Just got an answer from julia-users mailing list that solves this problem using Images.jl, a library to work with images in Julia.

They developed a function called "label_components" to identify connected components in matrices.

Then I use a customized function called "findMat" to get the indices of such matrix of components for each component.

The answer, in Julia language:

    using Images

    function findMat(mat,value)
        return(collect(zip(ind2sub(size(mat),find( x -> x == value, mat))...)));
    end

    mat = [1 1 0 0 0 ; 1 1 0 0 0 ; 0 0 0 0 1 ; 0 0 0 1 1]

    labels = label_components(mat);

    for c in 1:maximum(labels)
        comp = findMat(labels,c);
        println("Component $c is composed by the following elements (row,col)");       
        println("$comp\n"); 
    end

The answer is pretty simple (though i can't provide python code):

1. collect all 1s into a list
2. select an arbitrary element of the list generated in step1 and use an arbitrary graph-traversal algorithm to traverse all neighbored 1s and remove visited 1s from the list generated in step 1
3. repeat step2 until the list generated in step 1 is empty

In pseudocode (using BFS):

//generate a list with the position of all 1s in the matrix
list pos
for int x in [0 , matrix_width[
    for int y in [0 , matrix_height[
        if matrix[x][y] == 1
            add(pos , {x , y})

while NOT isempty(pos)
    //traverse the graph using BFS
    list visited
    list next

    add(next , remove(pos , 0))

    while NOT isempty(next)
        pair p = remove(next , 0)
        add(visited , p)
        remove(pos , p)

        //p is part of the specific graph that is processed in this BFS
        //each repetition of the outer while-loop process a different graph that is part 
        //of the matrix

        addall(next , distinct(visited , neighbour1s(p)))

Using Image.jl's label_components is indeed the easiest way to solve the core problem. However, your loop over 1:maximum(labels) may not be efficient: it's O(N*n), where N is the number of elements in labels and n the maximum, because you visit each element of labels n times.

You'd be much better off just visiting each element of labels just twice: once to determine the maximum, and once to assign each non-zero element to its proper group:

using Images

function collect_groups(labels)
    groups = [Int[] for i = 1:maximum(labels)]
    for (i,l) in enumerate(labels)
        if l != 0
            push!(groups[l], i)
        end
    end
    groups
end

mat = [1 1 0 0 0 ; 1 1 0 0 0 ; 0 0 0 0 1 ; 0 0 0 1 1]

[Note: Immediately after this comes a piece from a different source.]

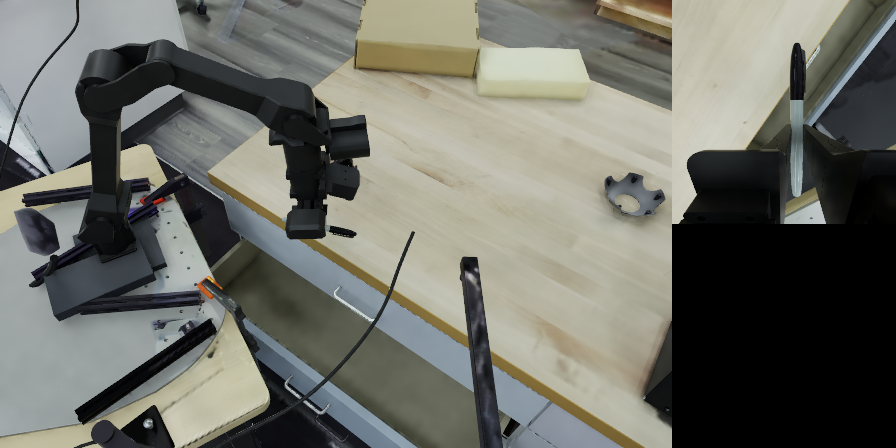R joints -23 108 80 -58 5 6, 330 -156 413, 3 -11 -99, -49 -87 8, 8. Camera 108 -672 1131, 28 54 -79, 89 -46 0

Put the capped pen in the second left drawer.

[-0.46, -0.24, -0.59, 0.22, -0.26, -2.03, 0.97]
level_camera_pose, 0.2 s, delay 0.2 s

labels = label_components(mat)
groups = collect_groups(labels)

Output on your test matrix:

2-element Array{Array{Int64,1},1}:
 [1,2,5,6] 
 [16,19,20]

Calling library functions like find can occasionally be useful, but it's also a habit from slower languages that's worth leaving behind. In julia, you can write your own loops and they will be fast; better yet, often the resulting algorithm is much easier to understand. collect(zip(ind2sub(size(mat),find( x -> x == value, mat))...)) does not exactly roll off the tongue.